FairLend

Comparison of model accuracy between 2 profiles

Inspiration

In our Data Science: Ethics and Privacy class, we kept coming back to one question that nobody had a satisfying answer to — what does algorithmic bias actually look like in the real world, and what could be done about it? We studied the theory, read the papers, understood the math. But the practical gap — between knowing bias exists in credit models and having a tool that a non-technical person could use to detect and fix it — stuck with us. When Scarlet Hacks came around, the whole team arrived with the same thing on their minds. No debate about what to build. Everyone wanted to take that classroom question and turn it into something real.
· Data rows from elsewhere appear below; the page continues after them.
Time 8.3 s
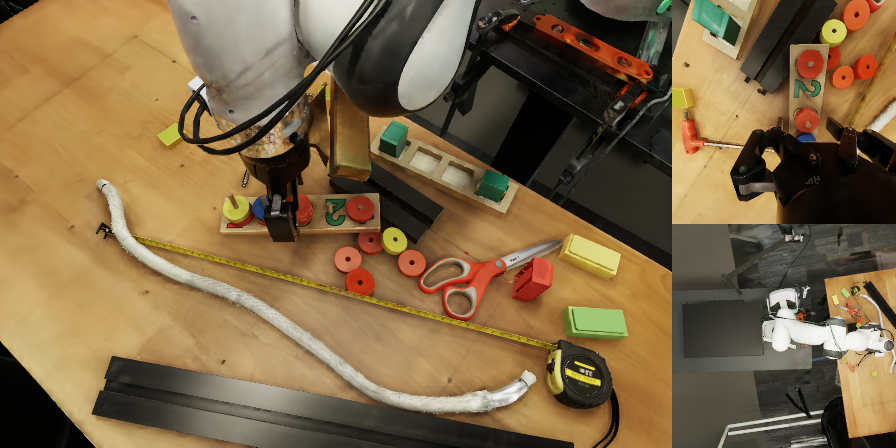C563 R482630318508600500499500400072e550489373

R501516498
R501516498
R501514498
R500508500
Algorithmic bias in credit scoring isn't a hypothetical problem set — it determines who gets a home, who gets a business loan, who gets a shot. We'd spent a semester learning why that was broken. We had 48 hours to build something that helped fix it.

What it does

FairLend analyzes real mortgage data and surfaces what's actually happening inside a credit model — which applicants are being treated differently, which features are driving that gap, and whether those features are legally protected characteristics. A bank officer who just denied someone's application can run it through our simulator in seconds, see exactly where the bias is coming from, and generate a full compliance report in one click. What used to take a $50,000 consultant three weeks now takes ten seconds.

How we built it

We started with real data — 228,052 mortgage applications from the 2024 Home Mortgage Disclosure Act dataset, the same dataset federal regulators use to identify discriminatory lending. That choice was deliberate. If we were going to make a claim about bias, it had to come from data a CFPB examiner would recognize, not something we manufactured. The ML backbone is an XGBoost classifier, optimized using GridSearchCV across 16 hyperparameter combinations with 3-fold cross-validation — 48 total model fits to find the best performing configuration. That rigor mattered because we needed to show judges a competent model with a bias problem, not a broken model with an obvious flaw. The model hit 85.6% accuracy on a held-out 20% test set. Clean, credible, and still deeply biased. For bias measurement we used Fairlearn — demographic parity difference, equalized odds difference, and MetricFrame breakdowns by racial group. These are the exact metrics CFPB examiners use in fair lending examinations, which meant our outputs spoke the regulator's language directly rather than requiring translation. The backend is FastAPI running on Python 3.12. The model trains once on startup via a lifespan context manager, caches in memory, and serves four endpoints — bias metrics, feature importance, applicant prediction, and audit report generation. For the AI compliance report we used Groq's free tier running Llama 3.3 70B, structured with prompt engineering to output a formal five-section compliance letter that reads like a senior fair lending officer wrote it. The frontend is React 18 with Vite — no UI framework, custom CSS throughout, custom bar chart components we built ourselves without a chart library. Three tabs, fully responsive, built to work cleanly on a projected demo screen under hackathon lighting. The whole stack — data pipeline, model training, bias measurement, API, AI report generation, and frontend — was built and integrated in under 48 hours.

Challenges we ran into

The hardest part wasn't the model — it was making the output trustworthy. Getting Claude to generate audit reports that cited specific regulations accurately, without sounding vague or hallucinating legal details, took far more prompt iteration than we expected. We also hit a painful dependency conflict between Fairlearn and scikit-learn in the middle of the night that cost us hours we didn't have. And honestly, the biggest challenge was restraint — every time we added another chart or metric, we had to remind ourselves that our user is a compliance officer, not a data scientist. Stripping things back to what actually matters was harder than building them.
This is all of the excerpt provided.